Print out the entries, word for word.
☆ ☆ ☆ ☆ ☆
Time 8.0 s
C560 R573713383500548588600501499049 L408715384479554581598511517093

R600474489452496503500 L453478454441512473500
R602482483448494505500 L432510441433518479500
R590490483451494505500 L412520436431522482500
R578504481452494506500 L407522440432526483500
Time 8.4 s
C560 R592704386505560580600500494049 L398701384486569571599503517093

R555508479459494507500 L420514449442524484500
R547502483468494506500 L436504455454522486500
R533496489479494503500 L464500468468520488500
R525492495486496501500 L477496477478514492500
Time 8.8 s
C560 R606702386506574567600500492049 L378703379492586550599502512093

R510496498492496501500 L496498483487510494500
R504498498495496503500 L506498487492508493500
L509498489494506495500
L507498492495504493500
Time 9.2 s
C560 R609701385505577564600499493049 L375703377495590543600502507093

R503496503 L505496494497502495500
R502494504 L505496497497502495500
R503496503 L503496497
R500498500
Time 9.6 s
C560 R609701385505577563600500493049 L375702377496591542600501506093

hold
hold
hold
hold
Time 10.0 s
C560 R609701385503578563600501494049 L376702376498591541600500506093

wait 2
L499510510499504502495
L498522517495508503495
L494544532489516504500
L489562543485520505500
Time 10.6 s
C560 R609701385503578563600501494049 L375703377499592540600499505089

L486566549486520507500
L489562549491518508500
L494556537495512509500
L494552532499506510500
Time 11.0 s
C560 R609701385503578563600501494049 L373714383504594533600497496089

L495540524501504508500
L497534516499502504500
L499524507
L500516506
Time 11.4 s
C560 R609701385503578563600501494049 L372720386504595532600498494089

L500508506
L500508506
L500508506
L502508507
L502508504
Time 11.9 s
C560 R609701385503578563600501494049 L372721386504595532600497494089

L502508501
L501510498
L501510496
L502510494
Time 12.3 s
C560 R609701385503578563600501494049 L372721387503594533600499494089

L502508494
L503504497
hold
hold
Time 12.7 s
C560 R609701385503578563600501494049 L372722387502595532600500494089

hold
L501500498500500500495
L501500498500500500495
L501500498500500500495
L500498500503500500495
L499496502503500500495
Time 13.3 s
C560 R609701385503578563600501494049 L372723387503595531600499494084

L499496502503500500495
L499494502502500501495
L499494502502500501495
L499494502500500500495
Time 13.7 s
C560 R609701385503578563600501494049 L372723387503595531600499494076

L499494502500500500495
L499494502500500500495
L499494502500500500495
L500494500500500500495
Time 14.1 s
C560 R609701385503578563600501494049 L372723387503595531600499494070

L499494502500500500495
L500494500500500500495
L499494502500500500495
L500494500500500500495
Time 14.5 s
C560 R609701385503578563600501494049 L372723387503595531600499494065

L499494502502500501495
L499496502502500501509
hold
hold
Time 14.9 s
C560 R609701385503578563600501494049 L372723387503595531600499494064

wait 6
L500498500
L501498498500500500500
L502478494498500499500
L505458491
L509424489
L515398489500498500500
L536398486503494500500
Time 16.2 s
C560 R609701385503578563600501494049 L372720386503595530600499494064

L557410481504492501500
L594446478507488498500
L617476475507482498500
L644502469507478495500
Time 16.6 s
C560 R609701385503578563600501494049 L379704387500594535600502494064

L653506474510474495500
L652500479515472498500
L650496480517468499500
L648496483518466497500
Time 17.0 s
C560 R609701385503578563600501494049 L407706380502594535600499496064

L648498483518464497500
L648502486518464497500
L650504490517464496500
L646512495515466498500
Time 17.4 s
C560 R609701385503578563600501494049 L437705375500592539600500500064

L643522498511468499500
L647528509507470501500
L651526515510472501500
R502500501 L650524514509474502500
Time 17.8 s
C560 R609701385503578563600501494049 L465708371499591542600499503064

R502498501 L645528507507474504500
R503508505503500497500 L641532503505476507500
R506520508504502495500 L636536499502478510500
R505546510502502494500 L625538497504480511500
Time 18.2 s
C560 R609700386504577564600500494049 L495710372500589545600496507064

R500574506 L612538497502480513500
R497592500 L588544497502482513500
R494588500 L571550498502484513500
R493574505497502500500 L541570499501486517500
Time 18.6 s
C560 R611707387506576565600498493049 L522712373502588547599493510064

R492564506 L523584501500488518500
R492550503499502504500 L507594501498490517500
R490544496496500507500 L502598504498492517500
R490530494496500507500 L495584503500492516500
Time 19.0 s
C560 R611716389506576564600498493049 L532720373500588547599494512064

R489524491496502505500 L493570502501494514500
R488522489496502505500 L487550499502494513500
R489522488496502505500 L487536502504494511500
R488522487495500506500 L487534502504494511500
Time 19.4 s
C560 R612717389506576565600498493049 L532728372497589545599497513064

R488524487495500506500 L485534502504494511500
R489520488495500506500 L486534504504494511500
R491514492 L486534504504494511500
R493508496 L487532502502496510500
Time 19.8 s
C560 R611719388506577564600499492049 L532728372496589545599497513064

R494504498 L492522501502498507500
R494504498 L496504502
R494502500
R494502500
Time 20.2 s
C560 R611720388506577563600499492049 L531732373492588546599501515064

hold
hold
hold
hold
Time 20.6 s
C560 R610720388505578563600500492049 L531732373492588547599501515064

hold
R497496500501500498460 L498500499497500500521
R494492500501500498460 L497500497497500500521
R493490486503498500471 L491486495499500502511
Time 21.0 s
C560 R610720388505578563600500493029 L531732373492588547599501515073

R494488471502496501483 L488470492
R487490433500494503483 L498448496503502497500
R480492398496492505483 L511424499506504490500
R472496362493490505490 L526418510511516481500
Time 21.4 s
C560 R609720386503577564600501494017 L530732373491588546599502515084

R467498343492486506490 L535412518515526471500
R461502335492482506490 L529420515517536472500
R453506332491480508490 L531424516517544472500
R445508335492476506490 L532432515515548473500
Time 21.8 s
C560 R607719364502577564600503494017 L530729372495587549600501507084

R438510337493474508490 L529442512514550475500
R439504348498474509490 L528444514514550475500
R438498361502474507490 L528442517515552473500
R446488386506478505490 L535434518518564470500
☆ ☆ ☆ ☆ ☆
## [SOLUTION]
Time 8.0 s
C560 R573713383500548588600501499049 L408715384479554581598511517093

R600474489452496503500 L453478454441512473500
R602482483448494505500 L432510441433518479500
R590490483451494505500 L412520436431522482500
R578504481452494506500 L407522440432526483500
Time 8.4 s
C560 R592704386505560580600500494049 L398701384486569571599503517093

R555508479459494507500 L420514449442524484500
R547502483468494506500 L436504455454522486500
R533496489479494503500 L464500468468520488500
R525492495486496501500 L477496477478514492500
Time 8.8 s
C560 R606702386506574567600500492049 L378703379492586550599502512093

R510496498492496501500 L496498483487510494500
R504498498495496503500 L506498487492508493500
L509498489494506495500
L507498492495504493500
Time 9.2 s
C560 R609701385505577564600499493049 L375703377495590543600502507093

R503496503 L505496494497502495500
R502494504 L505496497497502495500
R503496503 L503496497
R500498500
Time 9.6 s
C560 R609701385505577563600500493049 L375702377496591542600501506093

hold
hold
hold
hold
Time 10.0 s
C560 R609701385503578563600501494049 L376702376498591541600500506093

wait 2
L499510510499504502495
L498522517495508503495
L494544532489516504500
L489562543485520505500
Time 10.6 s
C560 R609701385503578563600501494049 L375703377499592540600499505089

L486566549486520507500
L489562549491518508500
L494556537495512509500
L494552532499506510500
Time 11.0 s
C560 R609701385503578563600501494049 L373714383504594533600497496089

L495540524501504508500
L497534516499502504500
L499524507
L500516506
Time 11.4 s
C560 R609701385503578563600501494049 L372720386504595532600498494089

L500508506
L500508506
L500508506
L502508507
L502508504
Time 11.9 s
C560 R609701385503578563600501494049 L372721386504595532600497494089

L502508501
L501510498
L501510496
L502510494
Time 12.3 s
C560 R609701385503578563600501494049 L372721387503594533600499494089

L502508494
L503504497
hold
hold
Time 12.7 s
C560 R609701385503578563600501494049 L372722387502595532600500494089

hold
L501500498500500500495
L501500498500500500495
L501500498500500500495
L500498500503500500495
L499496502503500500495
Time 13.3 s
C560 R609701385503578563600501494049 L372723387503595531600499494084

L499496502503500500495
L499494502502500501495
L499494502502500501495
L499494502500500500495
Time 13.7 s
C560 R609701385503578563600501494049 L372723387503595531600499494076

L499494502500500500495
L499494502500500500495
L499494502500500500495
L500494500500500500495
Time 14.1 s
C560 R609701385503578563600501494049 L372723387503595531600499494070

L499494502500500500495
L500494500500500500495
L499494502500500500495
L500494500500500500495
Time 14.5 s
C560 R609701385503578563600501494049 L372723387503595531600499494065

L499494502502500501495
L499496502502500501509
hold
hold
Time 14.9 s
C560 R609701385503578563600501494049 L372723387503595531600499494064

wait 6
L500498500
L501498498500500500500
L502478494498500499500
L505458491
L509424489
L515398489500498500500
L536398486503494500500
Time 16.2 s
C560 R609701385503578563600501494049 L372720386503595530600499494064

L557410481504492501500
L594446478507488498500
L617476475507482498500
L644502469507478495500
Time 16.6 s
C560 R609701385503578563600501494049 L379704387500594535600502494064

L653506474510474495500
L652500479515472498500
L650496480517468499500
L648496483518466497500
Time 17.0 s
C560 R609701385503578563600501494049 L407706380502594535600499496064

L648498483518464497500
L648502486518464497500
L650504490517464496500
L646512495515466498500
Time 17.4 s
C560 R609701385503578563600501494049 L437705375500592539600500500064

L643522498511468499500
L647528509507470501500
L651526515510472501500
R502500501 L650524514509474502500
Time 17.8 s
C560 R609701385503578563600501494049 L465708371499591542600499503064

R502498501 L645528507507474504500
R503508505503500497500 L641532503505476507500
R506520508504502495500 L636536499502478510500
R505546510502502494500 L625538497504480511500
Time 18.2 s
C560 R609700386504577564600500494049 L495710372500589545600496507064

R500574506 L612538497502480513500
R497592500 L588544497502482513500
R494588500 L571550498502484513500
R493574505497502500500 L541570499501486517500
Time 18.6 s
C560 R611707387506576565600498493049 L522712373502588547599493510064

R492564506 L523584501500488518500
R492550503499502504500 L507594501498490517500
R490544496496500507500 L502598504498492517500
R490530494496500507500 L495584503500492516500
Time 19.0 s
C560 R611716389506576564600498493049 L532720373500588547599494512064

R489524491496502505500 L493570502501494514500
R488522489496502505500 L487550499502494513500
R489522488496502505500 L487536502504494511500
R488522487495500506500 L487534502504494511500
Time 19.4 s
C560 R612717389506576565600498493049 L532728372497589545599497513064

R488524487495500506500 L485534502504494511500
R489520488495500506500 L486534504504494511500
R491514492 L486534504504494511500
R493508496 L487532502502496510500
Time 19.8 s
C560 R611719388506577564600499492049 L532728372496589545599497513064

R494504498 L492522501502498507500
R494504498 L496504502
R494502500
R494502500
Time 20.2 s
C560 R611720388506577563600499492049 L531732373492588546599501515064

hold
hold
hold
hold
Time 20.6 s
C560 R610720388505578563600500492049 L531732373492588547599501515064

hold
R497496500501500498460 L498500499497500500521
R494492500501500498460 L497500497497500500521
R493490486503498500471 L491486495499500502511
Time 21.0 s
C560 R610720388505578563600500493029 L531732373492588547599501515073

R494488471502496501483 L488470492
R487490433500494503483 L498448496503502497500
R480492398496492505483 L511424499506504490500
R472496362493490505490 L526418510511516481500
Time 21.4 s
C560 R609720386503577564600501494017 L530732373491588546599502515084

R467498343492486506490 L535412518515526471500
R461502335492482506490 L529420515517536472500
R453506332491480508490 L531424516517544472500
R445508335492476506490 L532432515515548473500
Time 21.8 s
C560 R607719364502577564600503494017 L530729372495587549600501507084

R438510337493474508490 L529442512514550475500
R439504348498474509490 L528444514514550475500
R438498361502474507490 L528442517515552473500
R446488386506478505490 L535434518518564470500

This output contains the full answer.